A recently published study by University of California, Irvine, scientists working with Alzheimer’s-diseased (AD) mice has found substantial benefit in high doses of a common nutrient in the vitamin B family, nicotinamide, a form of vitamin B3.2 So startling were the results—memory loss was restored in the AD mice—that the researchers are now conducting a clinical trial to determine if it can help to keep memory normal in humans (more on that later).
At the end of the trial, the AD mice performed as well in memory testing as healthy mice, a remarkable result strongly suggesting that nicotinamide had protected their brains from memory loss, and restored memory that would have been lost. “Cognitively, they were cured,” first author of the study, Dr. Kim Green said. “They performed as if they’d never developed the disease.”3 “The vitamin completely prevented cognitive decline associated with the disease, bringing them back to the level they’d be at if they didn’t have the pathology,” said Dr. Green. “It actually improved behavior in non-demented animals too.”4 Meaning that healthy mice fed nicotinamide outperformed mice on a normal diet. “This suggests that not only is it good for Alzheimer’s disease, but if normal people take it, some aspects of their memory might improve,” said Dr. Frank LaFerla, the lead author of the study.
“Cognitively, they were cured,” first
author of the study, Dr. Kim Green
said. “They performed as if they’d
never developed the disease.”
Mapping Uncharted Waters
Previous research suggests that vitamins such as Vitamin E, Vitamin C, vitamin B6, Vitamin B12, and folic acid may help people lower their risk of developing Alzheimer’s disease. Also helpful may be omega-3 fatty acids, choline, galantamine, turmeric, green tea, quercetin, and lithium. But nothing, until now, has suggested that any nutrient or combination of nutrients—let alone any drug—can reverse the cognitive decline associated with any of the dementias, including Alzheimer’s. Consequently, nicotinamide may be mapping uncharted waters.

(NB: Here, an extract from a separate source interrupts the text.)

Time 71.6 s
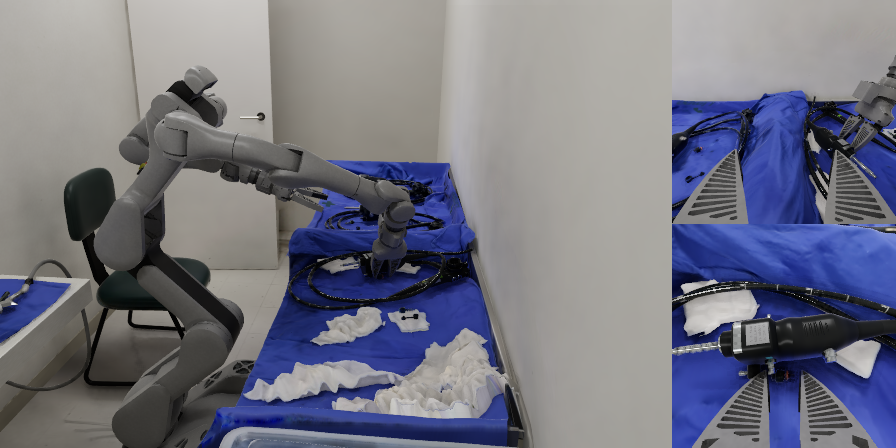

Other trials with nicotinamide have shown that it possesses benefits for some diabetics and those with certain skin conditions because of its anti-inflammatory properties.
Nicotinamide is a water soluble member of the B vitamin group. Also known as niacinamide, nicotinamide is the amide of nicotinic acid (vitamin B3), also known as niacin. In vivo, niacin is converted to nicotinamide and although the two are identical in their vitamin functions, nicotinamide does not have the same pharmacologic effects of niacin, which may affect the liver negatively in some individuals. Unlike niacin, nicotinamide does not reduce cholesterol or cause flushing. In cells, niacin forms the coenzymes nicotinamide adenine dinucleotide (NAD) and nicotinamide adenine dinucleotide phosphate (NADP). Although the pathways for nicotinamide and nicotinic acid are very similar. NAD+ and NADP+ are coenzymes in a wide variety of enzymatic oxidation-reduction reactions.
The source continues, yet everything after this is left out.